A nuclear receptor links HIV drugs with liver disease

By EASL, Journal of Hepatology February 12,2019

Before the advent of antiretroviral drugs, the prognosis for patients with AIDS was extremely poor. However, new antiretroviral treatments have revolutionised care for patients with HIV/AIDS, making lifelong viral suppression possible and improving life expectancy to near normal in patients treated correctly.

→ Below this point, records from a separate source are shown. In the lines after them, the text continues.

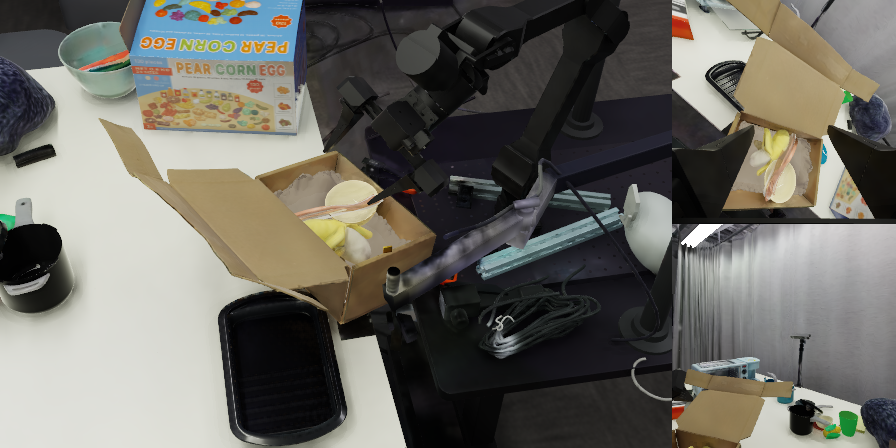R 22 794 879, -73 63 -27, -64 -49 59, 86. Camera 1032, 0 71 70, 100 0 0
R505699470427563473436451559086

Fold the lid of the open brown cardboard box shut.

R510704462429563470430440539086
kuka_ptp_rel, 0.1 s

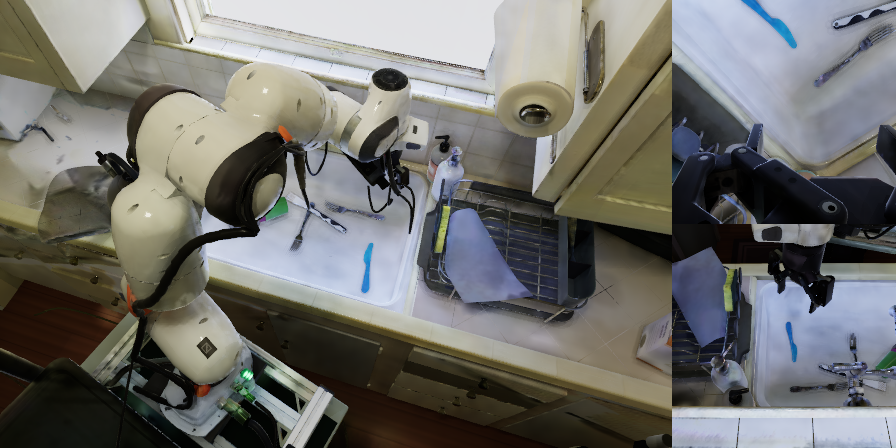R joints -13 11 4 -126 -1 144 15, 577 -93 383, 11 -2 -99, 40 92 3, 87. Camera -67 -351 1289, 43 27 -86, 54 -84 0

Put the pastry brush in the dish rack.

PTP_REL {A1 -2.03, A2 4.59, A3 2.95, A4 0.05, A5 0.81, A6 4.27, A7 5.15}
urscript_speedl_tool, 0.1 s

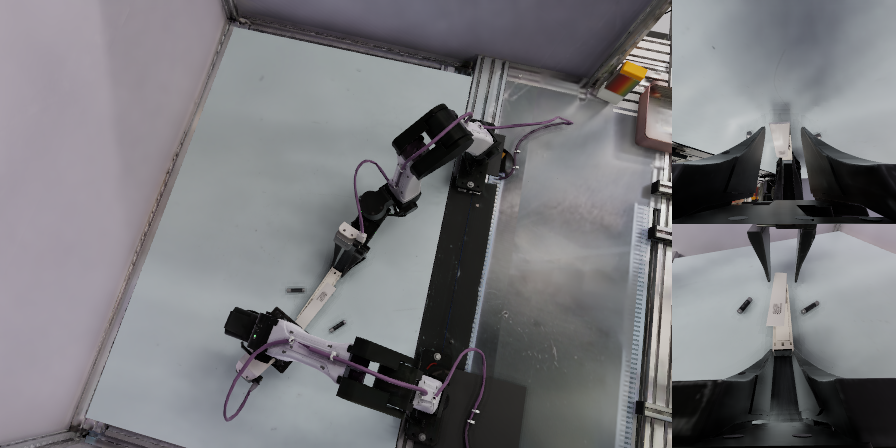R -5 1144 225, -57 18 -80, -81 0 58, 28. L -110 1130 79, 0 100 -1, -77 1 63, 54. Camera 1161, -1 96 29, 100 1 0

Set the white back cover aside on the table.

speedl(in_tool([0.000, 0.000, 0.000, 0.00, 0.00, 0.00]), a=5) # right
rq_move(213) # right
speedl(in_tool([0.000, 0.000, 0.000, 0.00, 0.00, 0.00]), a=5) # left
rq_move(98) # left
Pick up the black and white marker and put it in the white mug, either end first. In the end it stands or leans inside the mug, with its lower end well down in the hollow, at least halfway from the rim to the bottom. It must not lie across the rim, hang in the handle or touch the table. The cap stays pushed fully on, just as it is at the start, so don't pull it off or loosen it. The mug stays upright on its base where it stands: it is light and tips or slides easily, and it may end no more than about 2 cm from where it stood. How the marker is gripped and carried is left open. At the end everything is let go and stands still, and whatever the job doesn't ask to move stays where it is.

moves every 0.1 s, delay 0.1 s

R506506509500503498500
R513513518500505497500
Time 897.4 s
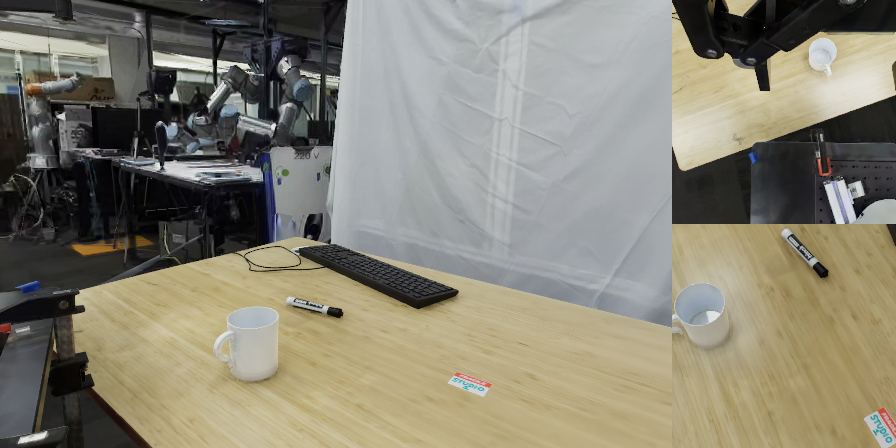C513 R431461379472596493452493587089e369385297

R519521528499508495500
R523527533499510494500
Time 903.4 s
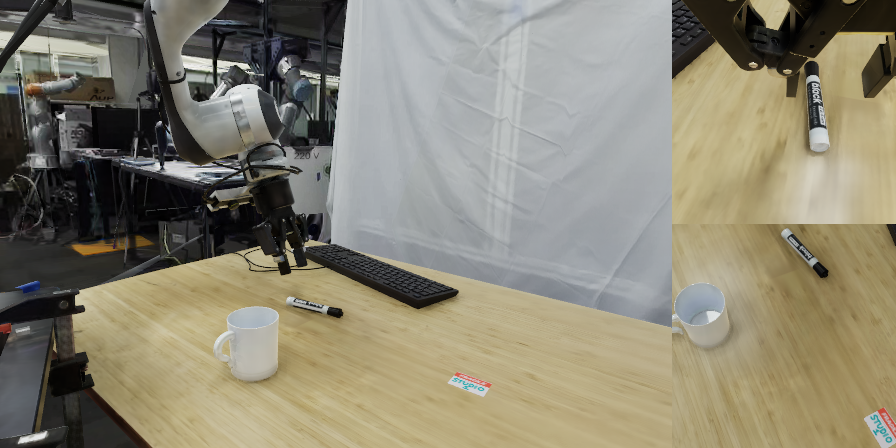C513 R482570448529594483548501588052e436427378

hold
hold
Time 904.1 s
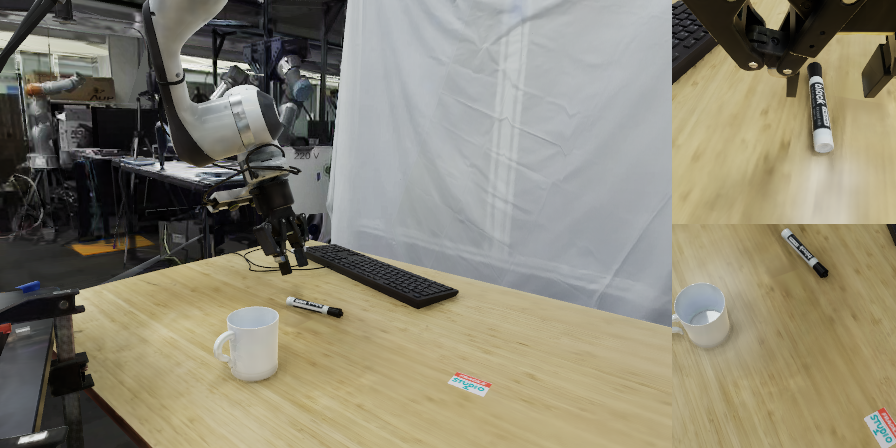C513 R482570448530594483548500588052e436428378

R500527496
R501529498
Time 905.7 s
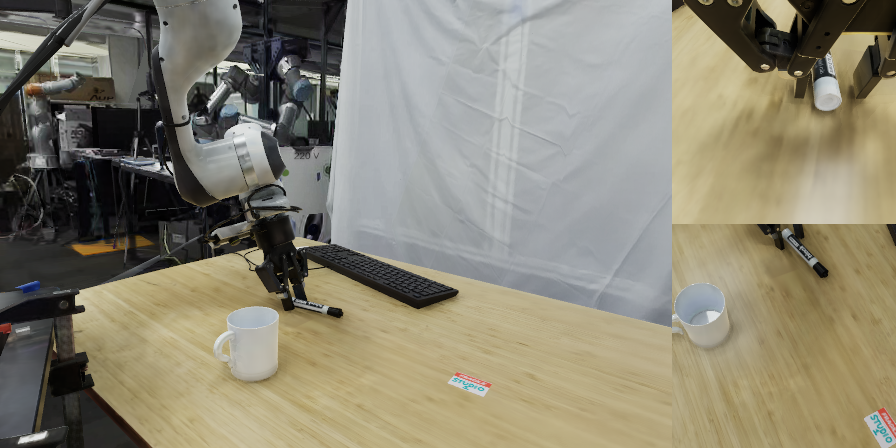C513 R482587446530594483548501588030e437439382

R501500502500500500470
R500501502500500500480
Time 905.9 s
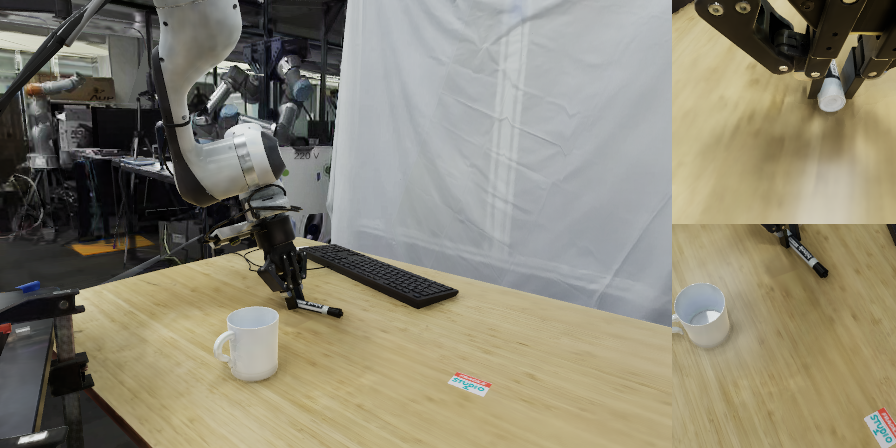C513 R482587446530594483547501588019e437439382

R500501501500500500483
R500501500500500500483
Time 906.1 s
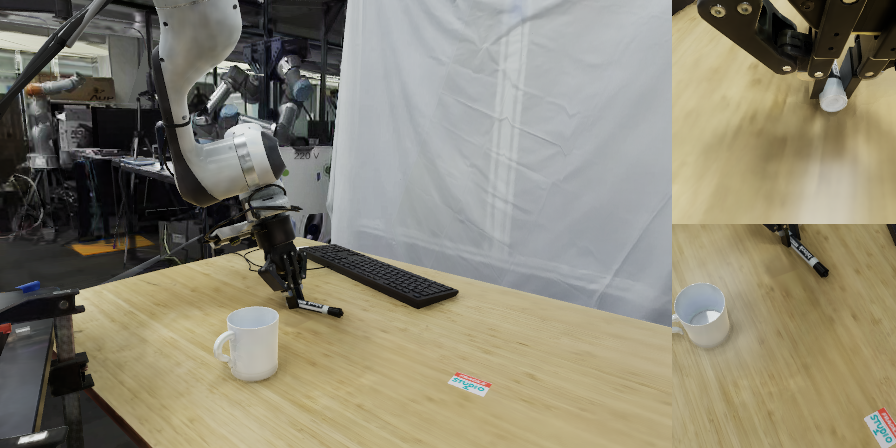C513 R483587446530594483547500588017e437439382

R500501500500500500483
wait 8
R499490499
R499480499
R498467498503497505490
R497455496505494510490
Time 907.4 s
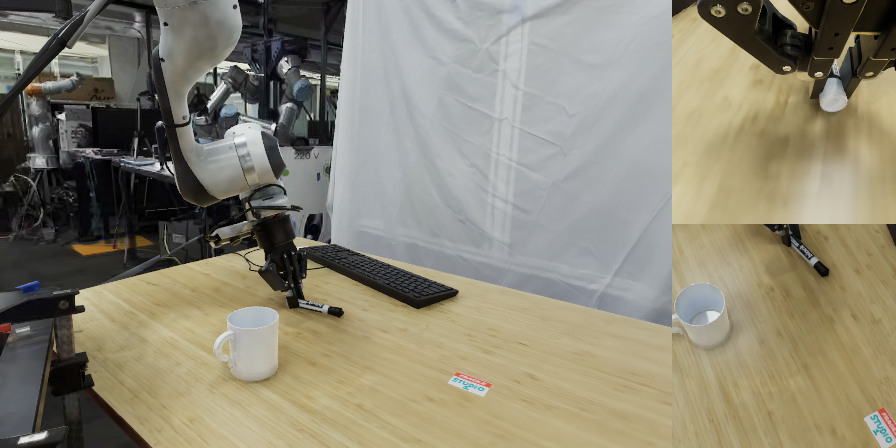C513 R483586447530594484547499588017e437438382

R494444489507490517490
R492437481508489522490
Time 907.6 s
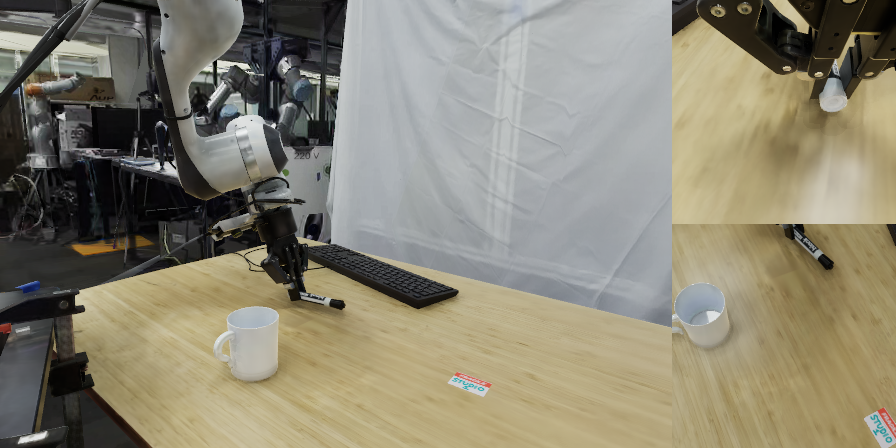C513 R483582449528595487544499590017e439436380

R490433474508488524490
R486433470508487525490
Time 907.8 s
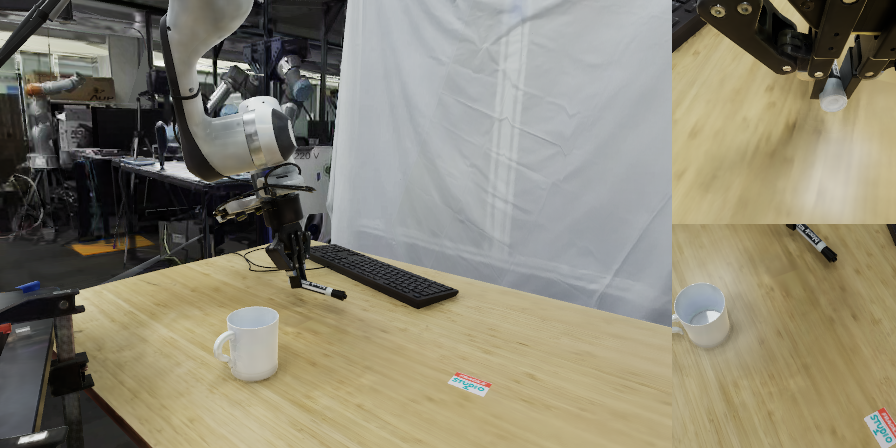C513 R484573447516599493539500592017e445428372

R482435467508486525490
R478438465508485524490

As the average lifespan of patients infected with HIV increases, morbidity and mortality from other causes, particularly cardiovascular and liver disease, become more relevant. Notably, in recent years a widely used class of antiviral drugs termed non-nucleotide reverse transcription inhibitors (or NNRTIs) have been associated with an increased risk of cardiovascular problems and fatty liver disease.

In the Journal of Hepatology, a US-based research group led by Dr Zhou hypothesised that drugs from this class of antiretrovirals may cause fat accumulation in the liver by activating the pregnane X receptor (PXR), a nuclear receptor which plays a key role in metabolism.

The study authors used naïve mice and mice where the gene encoding PXR was deleted specifically in the liver, to test the effect of several widely used NNRTIs, including the most widely prescribed NNRTI efavirenz, on PXR function and fat homeostasis.


They found that several NNRTIs, including efavirenz, activated PXR. This led to fatty acid uptake and cholesterol synthesis in the livers of mice, an effect not seen when PXR was deleted. They confirmed their results using a transgenic mouse model, where the mouse Pxr gene was replaced by the human PXR gene, highlighting the translational relevance of their findings.

These results provide important insights into the mechanisms by which antiretrovirals can increase the risk of cardiovascular and liver disease. It is hoped that these study results will be translated into useful applications and possible treatments that can mitigate the side effects of certain HIV drugs.


In the meantime, the authors recommend that the “activation of PXR should be taken into consideration for patients undergoing long-term treatment with antiretrovirals”.